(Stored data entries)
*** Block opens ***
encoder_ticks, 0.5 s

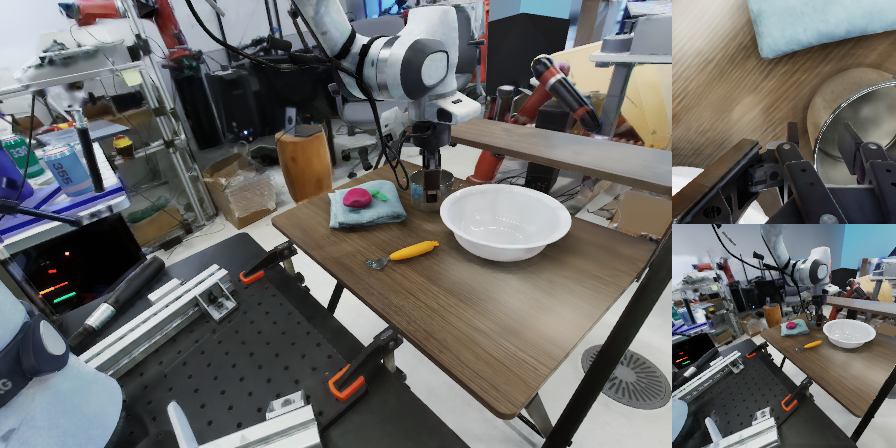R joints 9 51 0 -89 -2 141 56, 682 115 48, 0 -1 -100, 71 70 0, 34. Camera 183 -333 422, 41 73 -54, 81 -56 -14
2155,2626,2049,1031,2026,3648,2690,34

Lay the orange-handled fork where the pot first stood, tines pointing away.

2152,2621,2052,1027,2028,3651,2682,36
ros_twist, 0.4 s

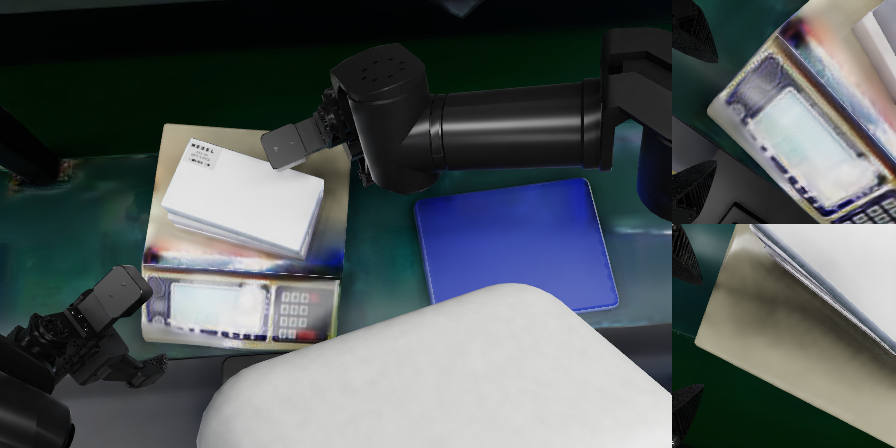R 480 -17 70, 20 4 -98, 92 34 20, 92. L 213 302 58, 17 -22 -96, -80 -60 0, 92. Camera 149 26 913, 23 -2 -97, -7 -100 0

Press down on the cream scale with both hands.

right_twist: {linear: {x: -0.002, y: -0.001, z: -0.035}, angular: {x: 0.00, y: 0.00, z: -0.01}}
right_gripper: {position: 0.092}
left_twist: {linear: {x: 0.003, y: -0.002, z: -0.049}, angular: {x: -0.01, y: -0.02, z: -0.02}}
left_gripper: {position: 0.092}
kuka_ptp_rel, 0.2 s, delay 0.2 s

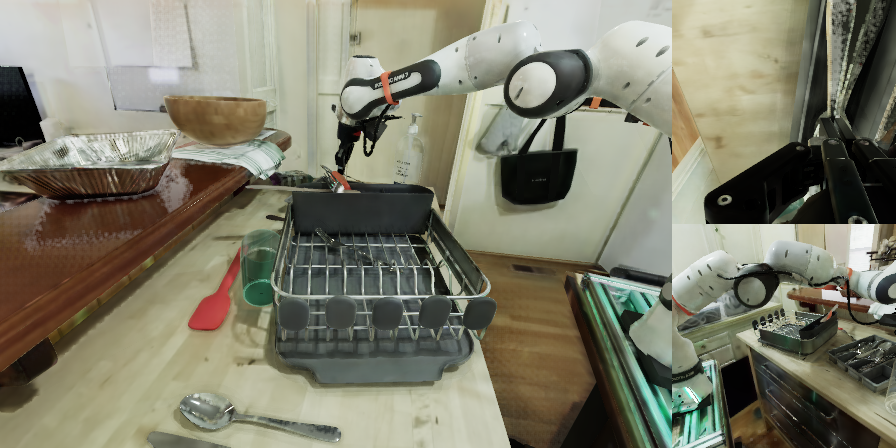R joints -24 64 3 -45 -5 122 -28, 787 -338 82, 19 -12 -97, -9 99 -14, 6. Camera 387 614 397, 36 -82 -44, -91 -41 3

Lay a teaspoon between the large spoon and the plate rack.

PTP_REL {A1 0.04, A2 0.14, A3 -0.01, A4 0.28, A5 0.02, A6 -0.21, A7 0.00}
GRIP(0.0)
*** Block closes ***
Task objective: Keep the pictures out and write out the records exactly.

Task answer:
encoder_ticks, 0.5 s

R joints 9 51 0 -89 -2 141 56, 682 115 48, 0 -1 -100, 71 70 0, 34. Camera 183 -333 422, 41 73 -54, 81 -56 -14
2155,2626,2049,1031,2026,3648,2690,34

Lay the orange-handled fork where the pot first stood, tines pointing away.

2152,2621,2052,1027,2028,3651,2682,36
ros_twist, 0.4 s

R 480 -17 70, 20 4 -98, 92 34 20, 92. L 213 302 58, 17 -22 -96, -80 -60 0, 92. Camera 149 26 913, 23 -2 -97, -7 -100 0

Press down on the cream scale with both hands.

right_twist: {linear: {x: -0.002, y: -0.001, z: -0.035}, angular: {x: 0.00, y: 0.00, z: -0.01}}
right_gripper: {position: 0.092}
left_twist: {linear: {x: 0.003, y: -0.002, z: -0.049}, angular: {x: -0.01, y: -0.02, z: -0.02}}
left_gripper: {position: 0.092}
kuka_ptp_rel, 0.2 s, delay 0.2 s

R joints -24 64 3 -45 -5 122 -28, 787 -338 82, 19 -12 -97, -9 99 -14, 6. Camera 387 614 397, 36 -82 -44, -91 -41 3

Lay a teaspoon between the large spoon and the plate rack.

PTP_REL {A1 0.04, A2 0.14, A3 -0.01, A4 0.28, A5 0.02, A6 -0.21, A7 0.00}
GRIP(0.0)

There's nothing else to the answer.